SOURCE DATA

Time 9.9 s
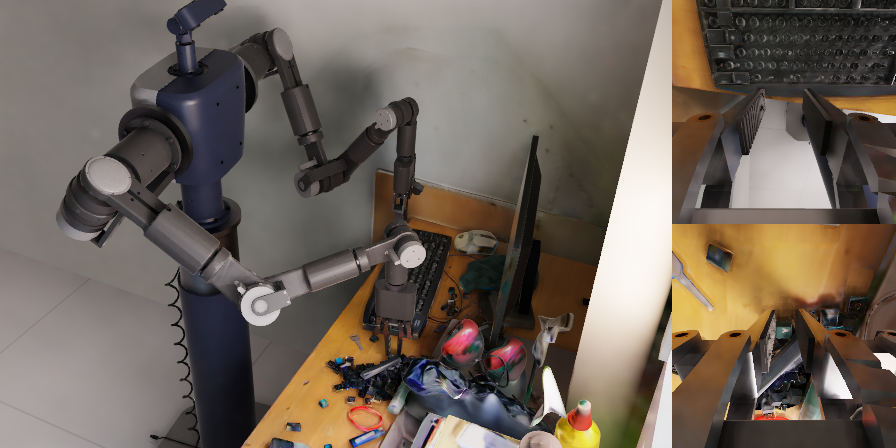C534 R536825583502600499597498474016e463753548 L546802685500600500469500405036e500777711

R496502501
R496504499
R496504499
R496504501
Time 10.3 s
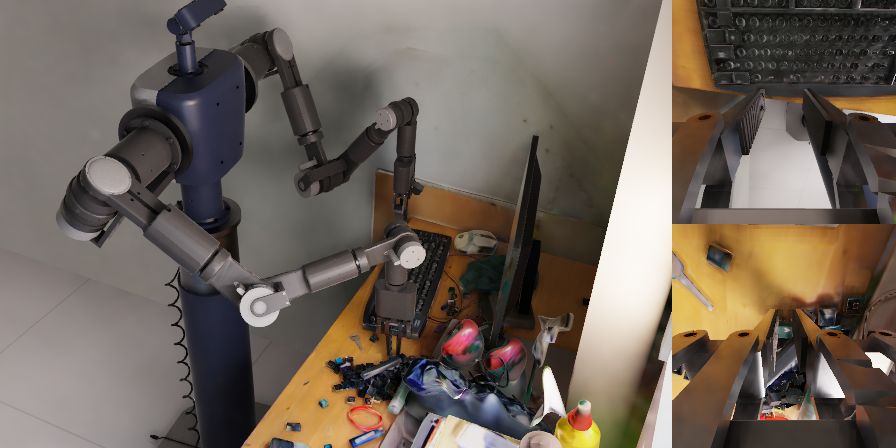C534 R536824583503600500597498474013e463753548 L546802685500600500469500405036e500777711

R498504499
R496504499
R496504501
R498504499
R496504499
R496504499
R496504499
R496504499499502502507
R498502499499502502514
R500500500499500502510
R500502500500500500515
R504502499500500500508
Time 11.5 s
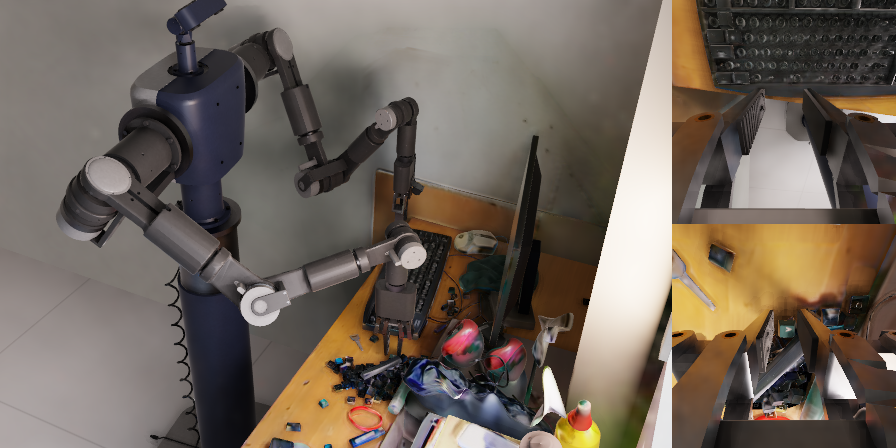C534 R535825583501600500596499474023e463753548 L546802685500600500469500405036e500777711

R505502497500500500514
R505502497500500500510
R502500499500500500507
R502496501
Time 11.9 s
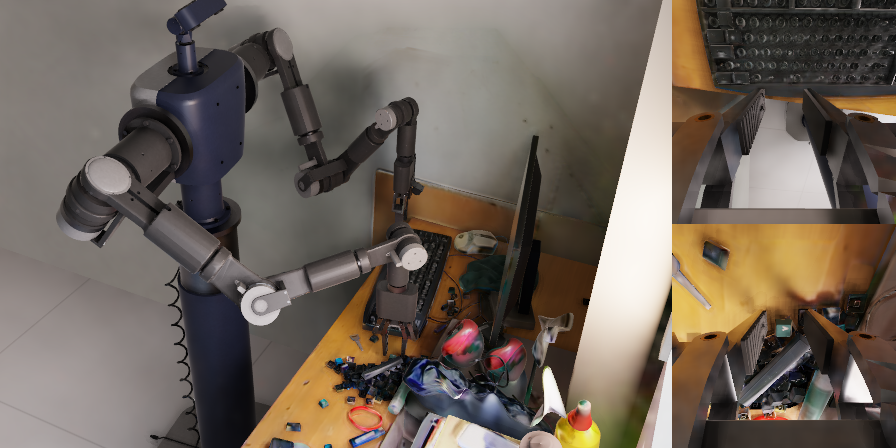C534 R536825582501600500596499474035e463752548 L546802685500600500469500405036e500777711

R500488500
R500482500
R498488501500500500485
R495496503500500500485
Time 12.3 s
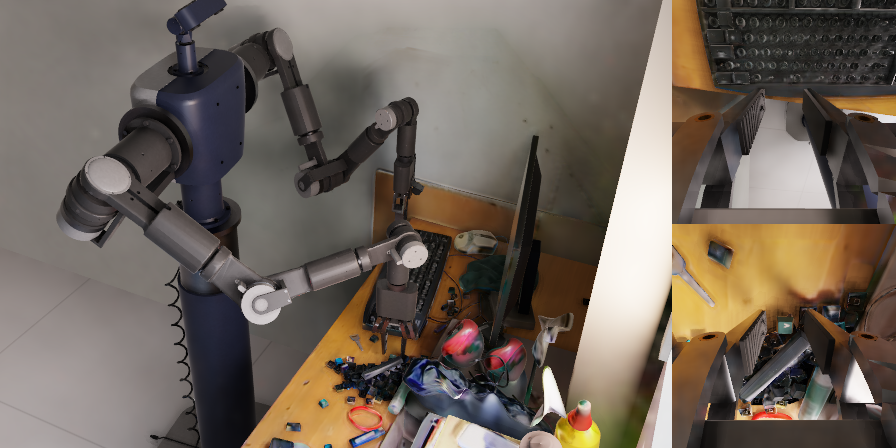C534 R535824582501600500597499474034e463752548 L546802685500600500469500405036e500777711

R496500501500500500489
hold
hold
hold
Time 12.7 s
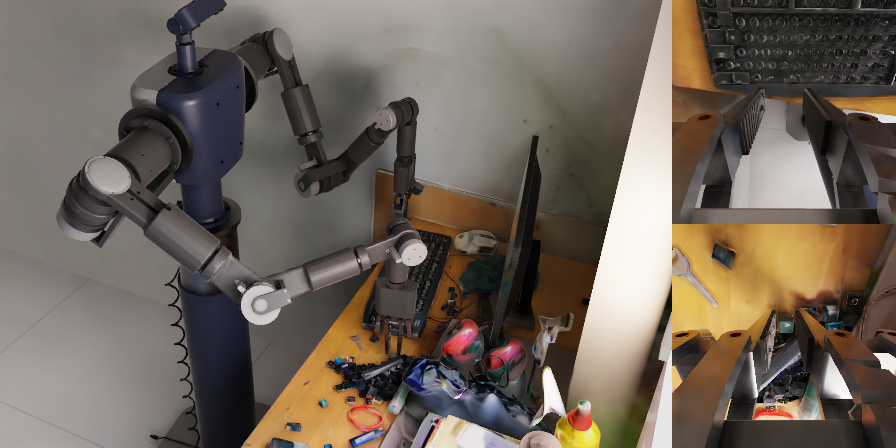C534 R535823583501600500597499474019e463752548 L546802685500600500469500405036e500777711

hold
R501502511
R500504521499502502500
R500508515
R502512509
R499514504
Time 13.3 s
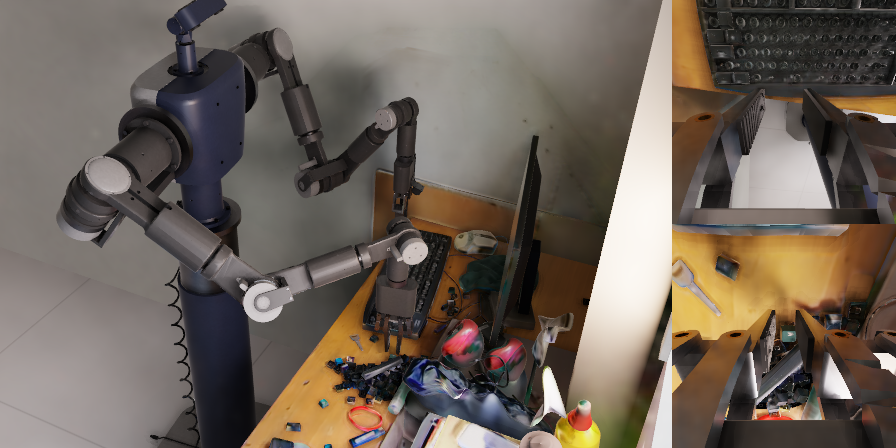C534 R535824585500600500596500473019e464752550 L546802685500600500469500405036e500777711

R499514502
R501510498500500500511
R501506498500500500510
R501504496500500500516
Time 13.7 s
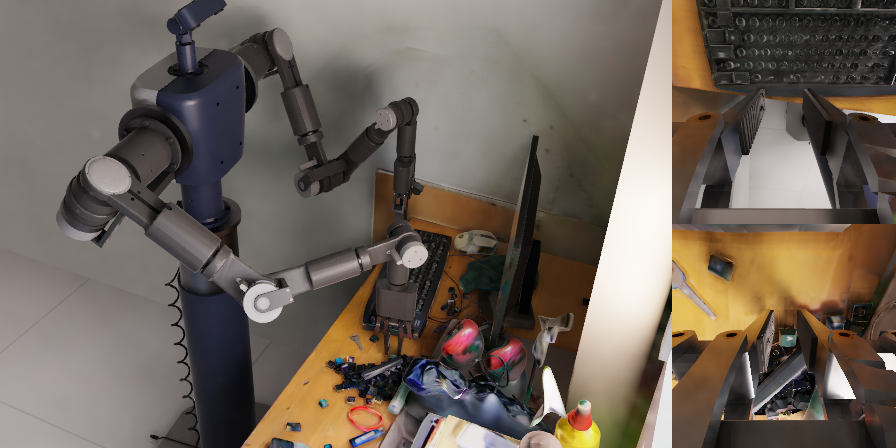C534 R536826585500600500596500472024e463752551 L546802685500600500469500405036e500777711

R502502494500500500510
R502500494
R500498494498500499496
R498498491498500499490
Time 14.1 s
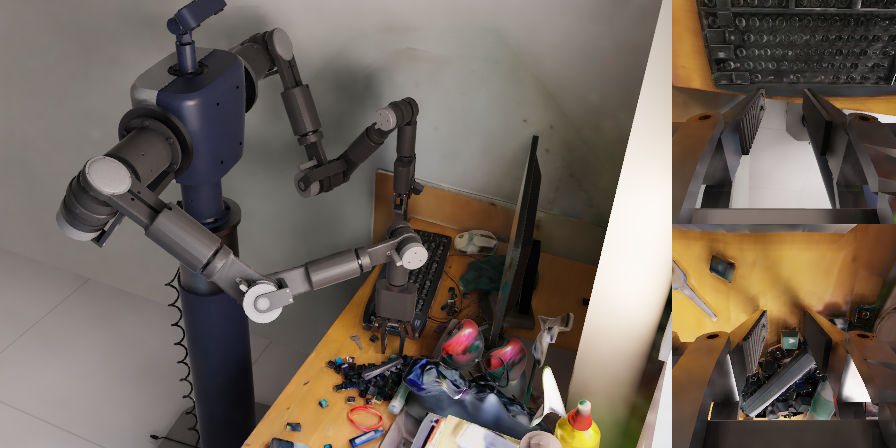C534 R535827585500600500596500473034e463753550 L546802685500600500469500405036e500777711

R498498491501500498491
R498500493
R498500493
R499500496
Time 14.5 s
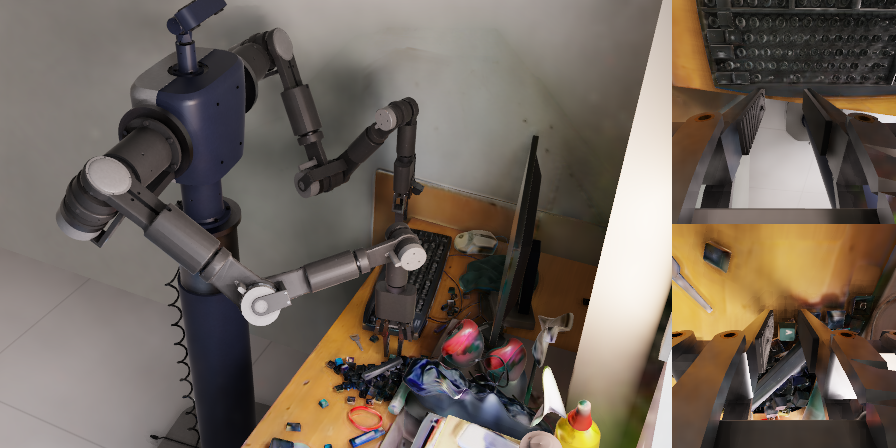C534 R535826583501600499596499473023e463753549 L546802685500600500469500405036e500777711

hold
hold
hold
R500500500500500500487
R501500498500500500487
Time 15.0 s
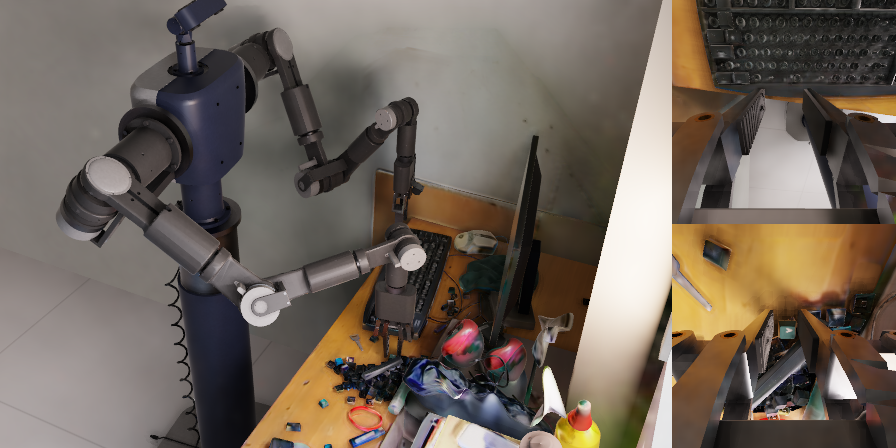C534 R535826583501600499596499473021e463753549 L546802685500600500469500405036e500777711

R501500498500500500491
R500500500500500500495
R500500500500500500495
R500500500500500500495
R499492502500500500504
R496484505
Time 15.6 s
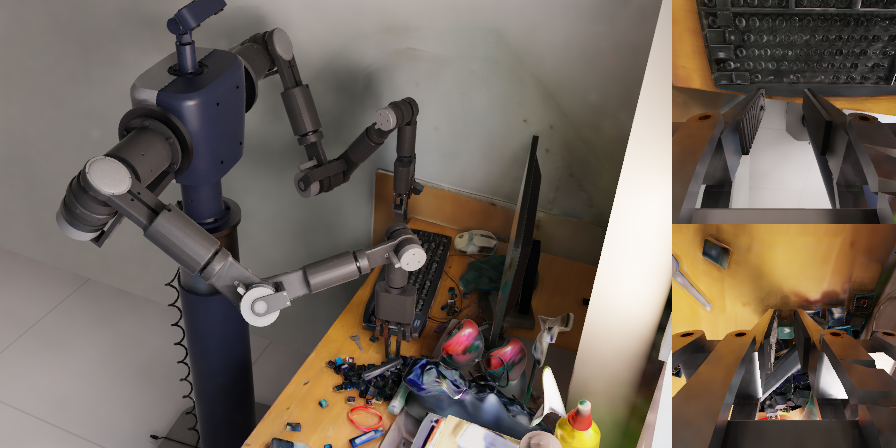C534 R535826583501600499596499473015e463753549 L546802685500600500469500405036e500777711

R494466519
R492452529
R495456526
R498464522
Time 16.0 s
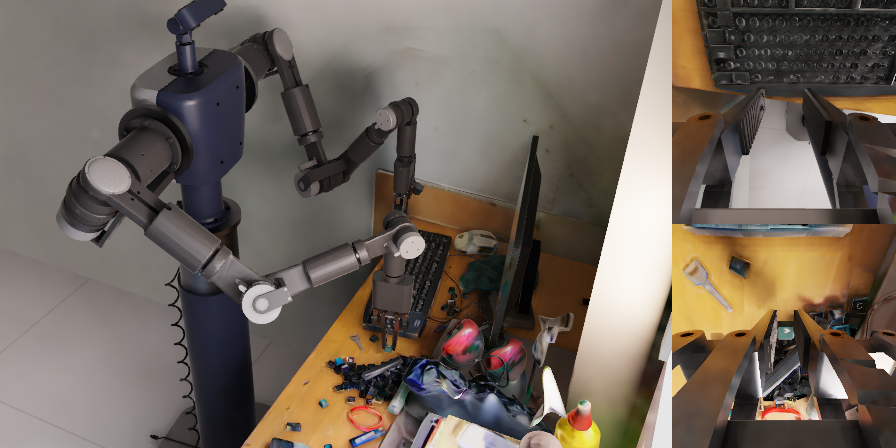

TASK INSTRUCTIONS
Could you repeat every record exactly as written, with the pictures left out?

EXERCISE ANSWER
Time 9.9 s
C534 R536825583502600499597498474016e463753548 L546802685500600500469500405036e500777711

R496502501
R496504499
R496504499
R496504501
Time 10.3 s
C534 R536824583503600500597498474013e463753548 L546802685500600500469500405036e500777711

R498504499
R496504499
R496504501
R498504499
R496504499
R496504499
R496504499
R496504499499502502507
R498502499499502502514
R500500500499500502510
R500502500500500500515
R504502499500500500508
Time 11.5 s
C534 R535825583501600500596499474023e463753548 L546802685500600500469500405036e500777711

R505502497500500500514
R505502497500500500510
R502500499500500500507
R502496501
Time 11.9 s
C534 R536825582501600500596499474035e463752548 L546802685500600500469500405036e500777711

R500488500
R500482500
R498488501500500500485
R495496503500500500485
Time 12.3 s
C534 R535824582501600500597499474034e463752548 L546802685500600500469500405036e500777711

R496500501500500500489
hold
hold
hold
Time 12.7 s
C534 R535823583501600500597499474019e463752548 L546802685500600500469500405036e500777711

hold
R501502511
R500504521499502502500
R500508515
R502512509
R499514504
Time 13.3 s
C534 R535824585500600500596500473019e464752550 L546802685500600500469500405036e500777711

R499514502
R501510498500500500511
R501506498500500500510
R501504496500500500516
Time 13.7 s
C534 R536826585500600500596500472024e463752551 L546802685500600500469500405036e500777711

R502502494500500500510
R502500494
R500498494498500499496
R498498491498500499490
Time 14.1 s
C534 R535827585500600500596500473034e463753550 L546802685500600500469500405036e500777711

R498498491501500498491
R498500493
R498500493
R499500496
Time 14.5 s
C534 R535826583501600499596499473023e463753549 L546802685500600500469500405036e500777711

hold
hold
hold
R500500500500500500487
R501500498500500500487
Time 15.0 s
C534 R535826583501600499596499473021e463753549 L546802685500600500469500405036e500777711

R501500498500500500491
R500500500500500500495
R500500500500500500495
R500500500500500500495
R499492502500500500504
R496484505
Time 15.6 s
C534 R535826583501600499596499473015e463753549 L546802685500600500469500405036e500777711

R494466519
R492452529
R495456526
R498464522
Time 16.0 s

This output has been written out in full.